Jekyll Lions Join the Beach Clean-Up


A Jekyll Island Lion logging trash collected on the beach.

This past weekend, on 22 October 2016, the Georgia Sea Turtle CenterRivers Alive and Satilla Riverkeeper organized a volunteer beach clean-up on Jekyll Island.  Hurricane Matthew left debris everywhere and these organizations came together to help address the mess.  Eight Jekyll Island Lions joined the effort.

Lions Rick, Kay, Gaye, Stan, Howard, Jim, Cathy and Pete followed the organizers’ online instructions and signed up using SignUpGenius.  The announcement said to meet at 8:00 am in front of the Georgia Sea Turtle Center.  The Lions and about another 25 other people showed up on time and waited around until an employee opened the door and told everyone they were supposed to meet at Great Dunes Park.  The group piled into their vehicles and drove over there only to find it empty.  Lions Cathy and Pete had heard a rumor earlier in the week that the target of this clean-up was St. Andrew’s Beach so they drove over there, found one of the organizers, and explained the situation.  The organizer had also realized there was a communication problem when no one showed up and sent other coordinators to Great Dunes Park to meet the rest of the group.  Once everyone was on the same page, the clean-up began.

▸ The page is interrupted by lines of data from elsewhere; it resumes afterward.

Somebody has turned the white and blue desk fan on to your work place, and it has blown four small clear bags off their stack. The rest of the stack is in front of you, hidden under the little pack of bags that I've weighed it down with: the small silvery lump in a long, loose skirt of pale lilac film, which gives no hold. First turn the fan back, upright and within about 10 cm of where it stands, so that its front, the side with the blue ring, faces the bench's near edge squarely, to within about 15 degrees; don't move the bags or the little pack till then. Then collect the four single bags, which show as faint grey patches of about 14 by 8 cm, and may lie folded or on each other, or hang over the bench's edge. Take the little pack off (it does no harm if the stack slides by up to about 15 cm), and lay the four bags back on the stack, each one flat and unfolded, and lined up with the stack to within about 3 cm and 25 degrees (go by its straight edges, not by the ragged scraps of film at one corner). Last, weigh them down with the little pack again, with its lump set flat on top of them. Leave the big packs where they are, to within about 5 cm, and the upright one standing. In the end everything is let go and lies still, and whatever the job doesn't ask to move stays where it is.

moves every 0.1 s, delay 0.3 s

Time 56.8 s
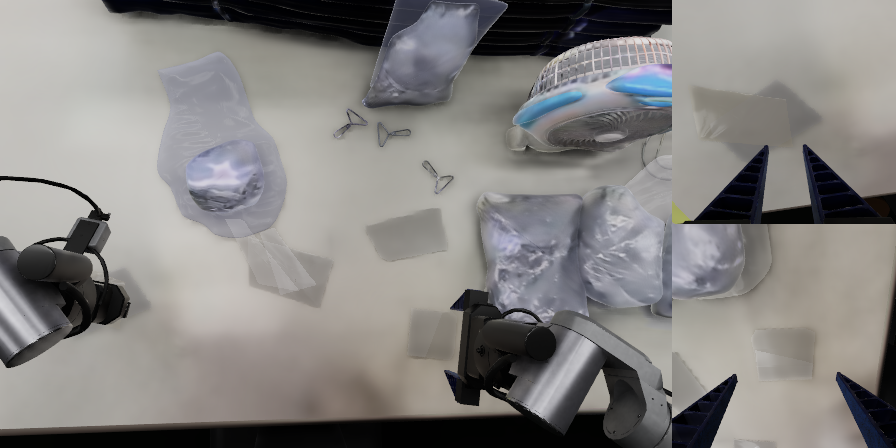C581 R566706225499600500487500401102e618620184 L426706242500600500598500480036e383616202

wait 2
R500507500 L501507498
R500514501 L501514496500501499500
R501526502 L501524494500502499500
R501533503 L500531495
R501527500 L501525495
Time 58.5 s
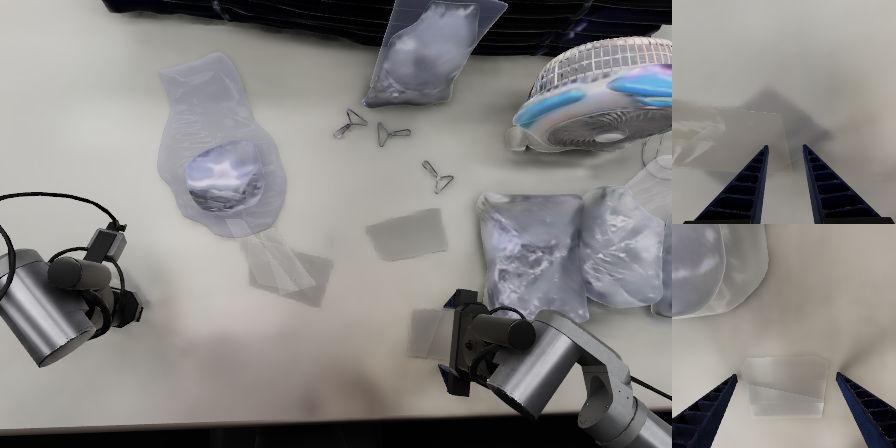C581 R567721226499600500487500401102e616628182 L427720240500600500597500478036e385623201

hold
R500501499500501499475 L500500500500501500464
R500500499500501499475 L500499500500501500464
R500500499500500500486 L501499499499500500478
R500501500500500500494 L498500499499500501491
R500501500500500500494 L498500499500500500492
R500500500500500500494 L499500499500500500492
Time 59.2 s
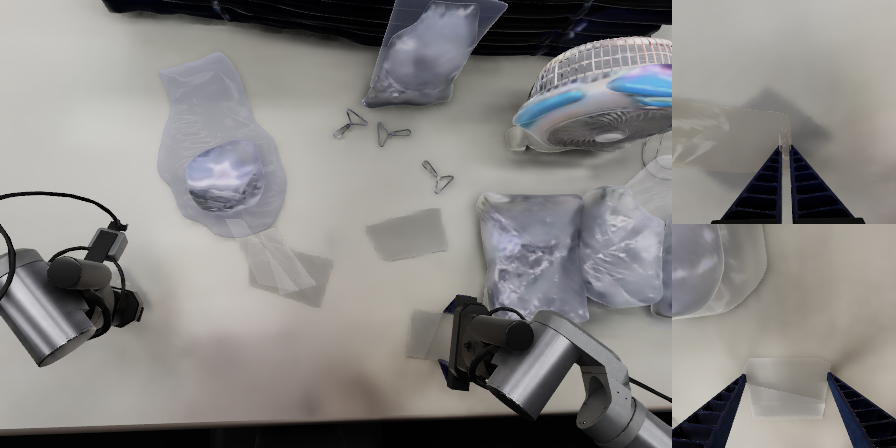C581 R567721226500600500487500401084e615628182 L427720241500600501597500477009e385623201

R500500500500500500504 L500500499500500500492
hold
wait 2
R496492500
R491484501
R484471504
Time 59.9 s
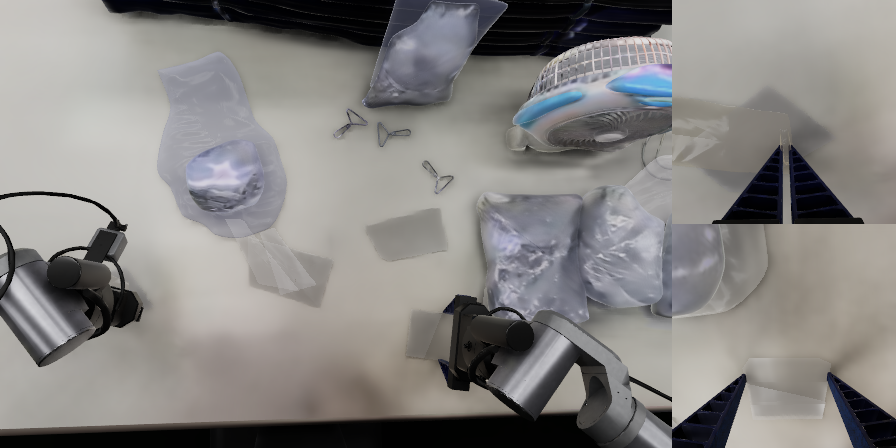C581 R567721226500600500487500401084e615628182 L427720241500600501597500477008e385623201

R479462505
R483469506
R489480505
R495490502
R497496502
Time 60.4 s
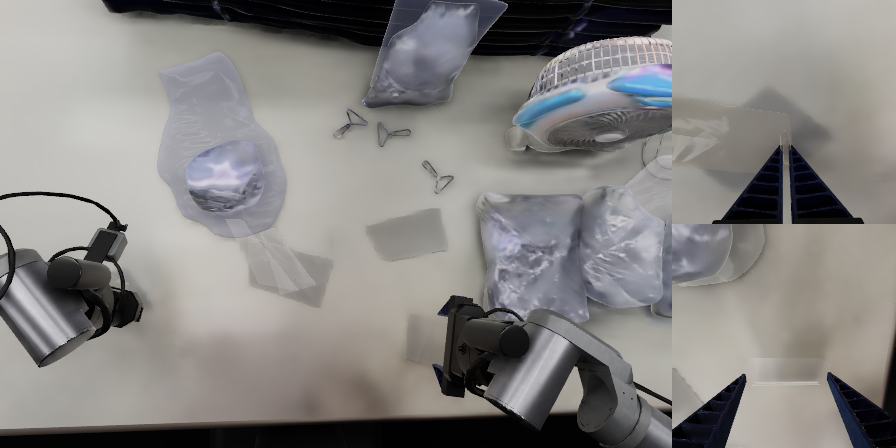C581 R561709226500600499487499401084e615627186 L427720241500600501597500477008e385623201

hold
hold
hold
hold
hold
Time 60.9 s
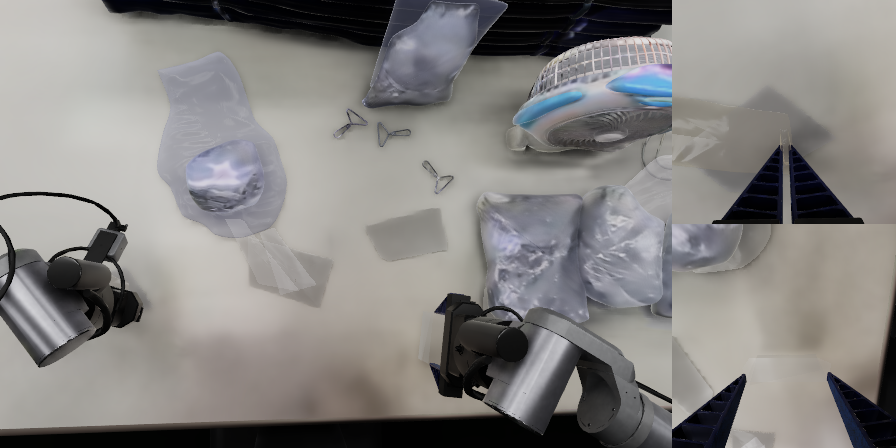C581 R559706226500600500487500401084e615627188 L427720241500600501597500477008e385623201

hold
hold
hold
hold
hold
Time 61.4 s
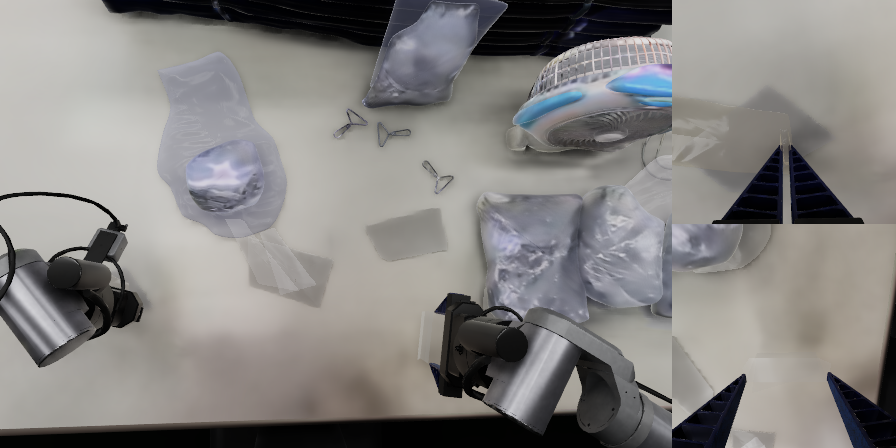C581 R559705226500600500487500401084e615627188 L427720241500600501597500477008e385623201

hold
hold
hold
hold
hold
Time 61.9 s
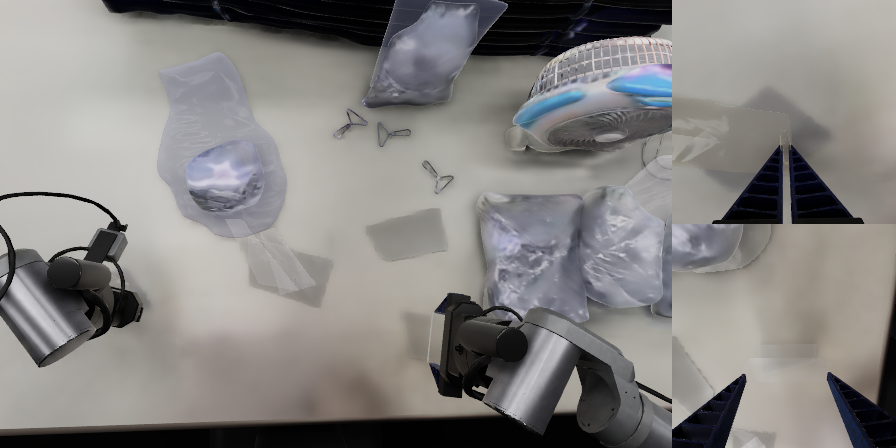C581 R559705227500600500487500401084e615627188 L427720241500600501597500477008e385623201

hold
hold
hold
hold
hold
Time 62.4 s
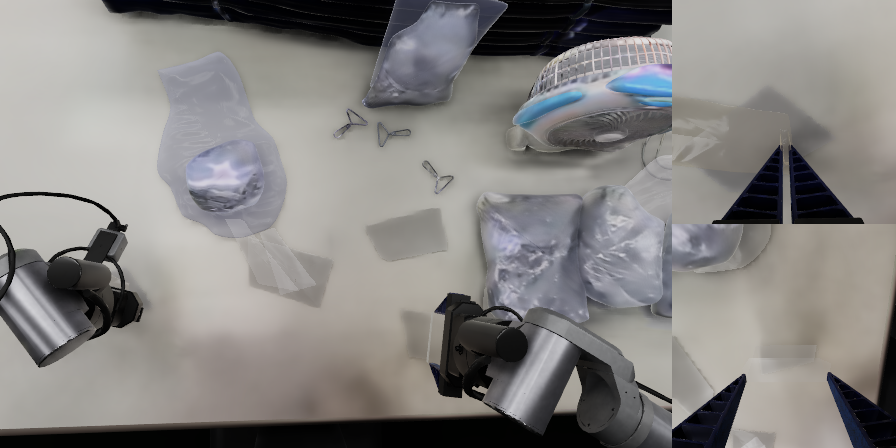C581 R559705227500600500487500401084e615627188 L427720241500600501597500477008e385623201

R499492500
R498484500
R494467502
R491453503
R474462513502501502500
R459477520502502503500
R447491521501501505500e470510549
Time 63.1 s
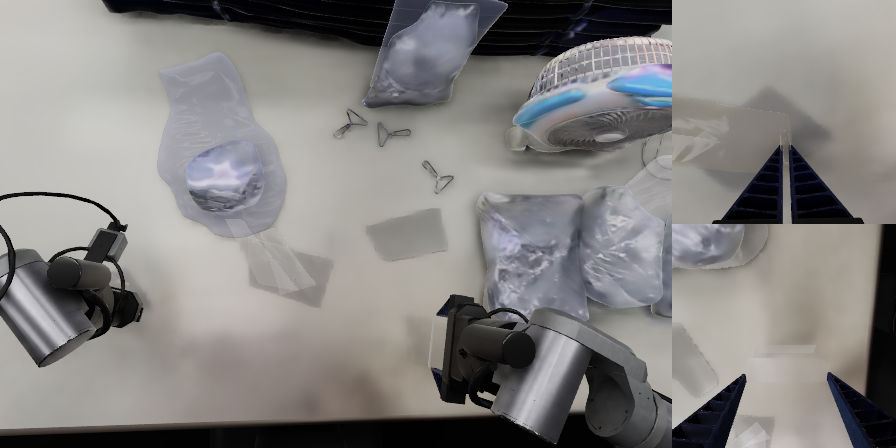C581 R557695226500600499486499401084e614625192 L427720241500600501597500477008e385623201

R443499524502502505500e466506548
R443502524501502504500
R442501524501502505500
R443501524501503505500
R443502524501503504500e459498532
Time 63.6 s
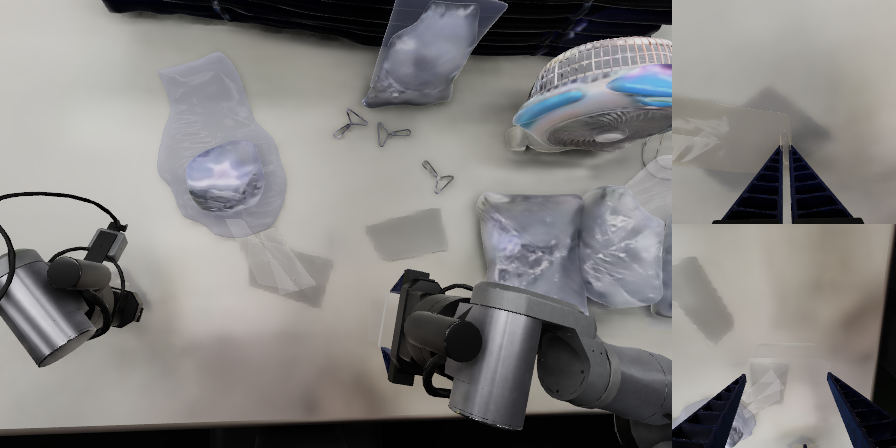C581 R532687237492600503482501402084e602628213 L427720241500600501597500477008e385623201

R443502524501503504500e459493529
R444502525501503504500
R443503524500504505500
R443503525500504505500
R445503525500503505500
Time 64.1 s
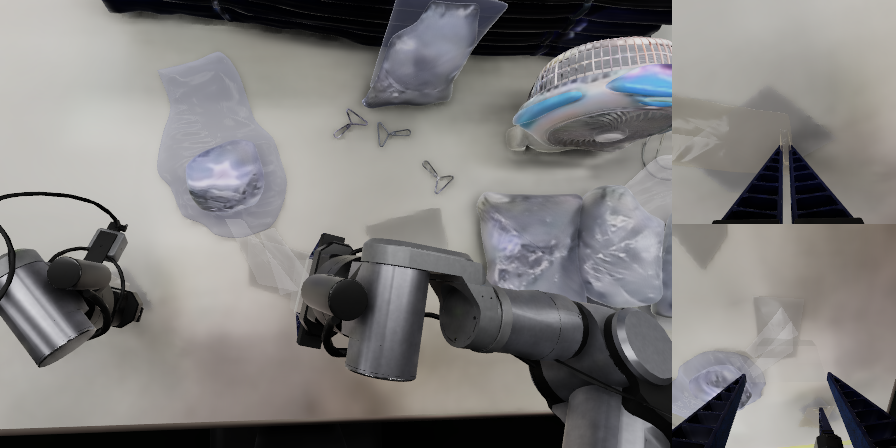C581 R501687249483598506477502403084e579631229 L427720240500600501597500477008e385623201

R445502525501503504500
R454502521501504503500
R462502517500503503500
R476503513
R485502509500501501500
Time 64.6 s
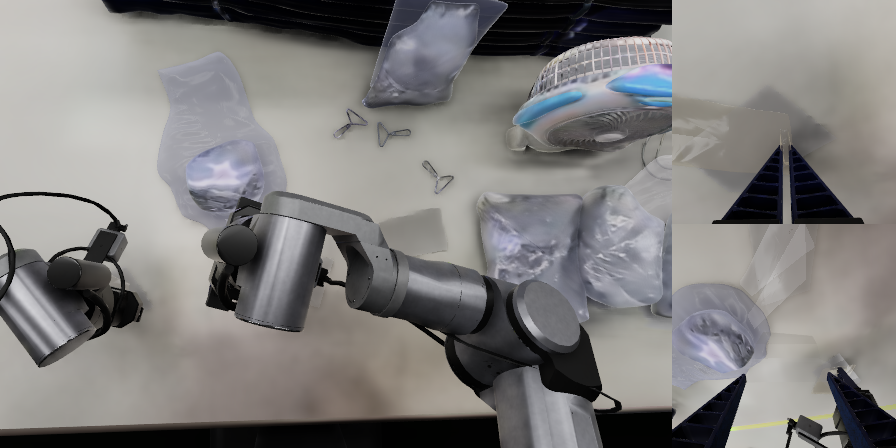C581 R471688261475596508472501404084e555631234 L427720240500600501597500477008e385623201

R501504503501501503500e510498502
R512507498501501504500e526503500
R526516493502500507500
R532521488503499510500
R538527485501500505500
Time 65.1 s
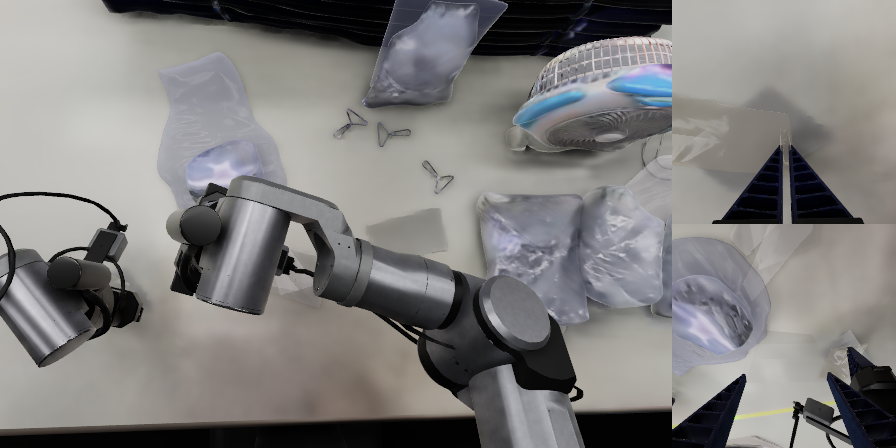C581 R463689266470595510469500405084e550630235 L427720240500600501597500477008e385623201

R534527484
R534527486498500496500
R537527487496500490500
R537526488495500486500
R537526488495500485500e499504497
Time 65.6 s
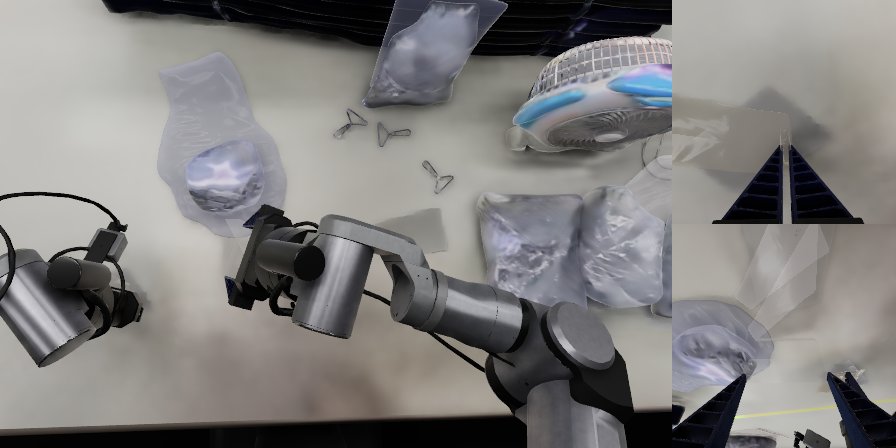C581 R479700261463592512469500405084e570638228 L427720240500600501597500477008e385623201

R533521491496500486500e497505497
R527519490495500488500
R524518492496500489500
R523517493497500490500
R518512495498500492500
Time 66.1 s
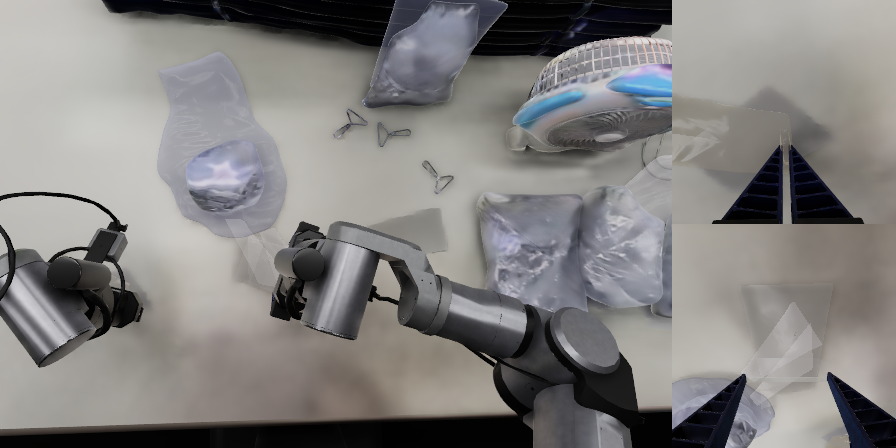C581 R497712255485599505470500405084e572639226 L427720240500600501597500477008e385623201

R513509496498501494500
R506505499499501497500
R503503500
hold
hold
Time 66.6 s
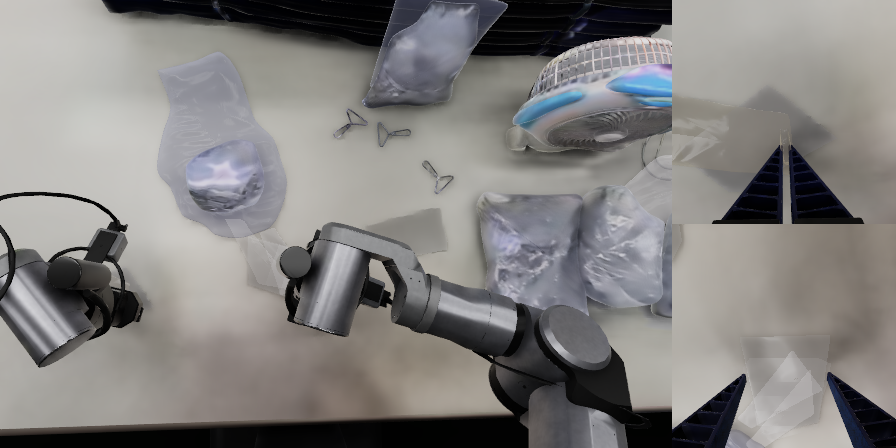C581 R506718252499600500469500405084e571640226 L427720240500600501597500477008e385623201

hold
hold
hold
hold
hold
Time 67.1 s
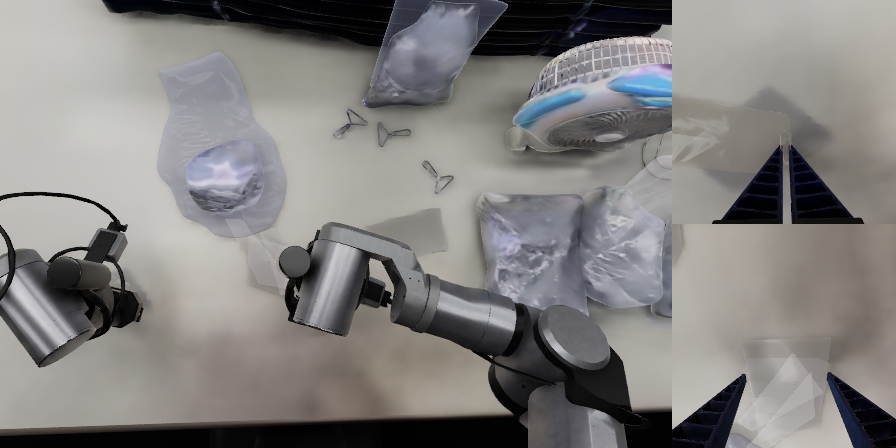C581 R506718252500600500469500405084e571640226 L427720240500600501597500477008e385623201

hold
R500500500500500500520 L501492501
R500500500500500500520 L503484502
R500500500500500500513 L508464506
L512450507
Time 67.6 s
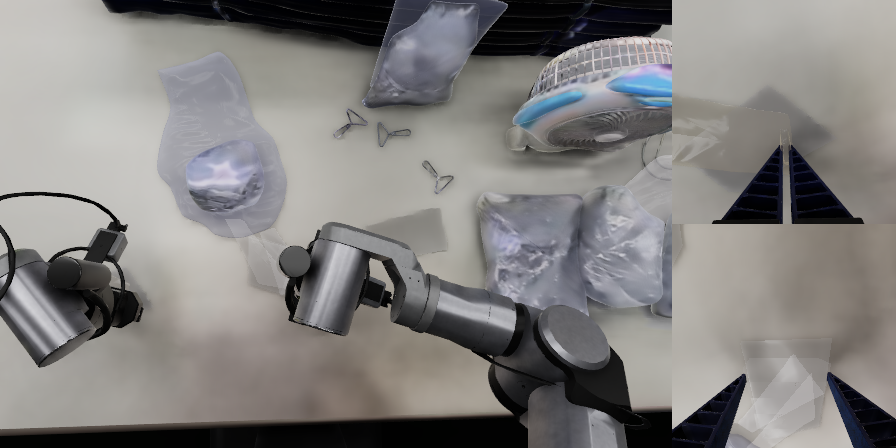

The Ocean Trash Data Form.

The volunteers were divided into three general groups to pick up trash at St. Andrew’s Beach, the beach near Dexter Lane, and Driftwood Beach.  The individuals in each group formed small teams.  One of the team members was a “logger” using a form on a clipboard to catalog the garbage the team members picked up.  The trash was then put into extra strong black plastic bags. After the clean-up was over, the collected trash was weighed. All of this information was gathered for research about the ocean.


A few bags of garbage collected at St. Andrew’s Beach.

It was quite windy and chilly that morning.  After 2 hours of collecting garbage on the beach, everyone was glad to go home.  The Lions provided about 16 volunteer hours and helped make the Jekyll Island beaches more appealing and safe.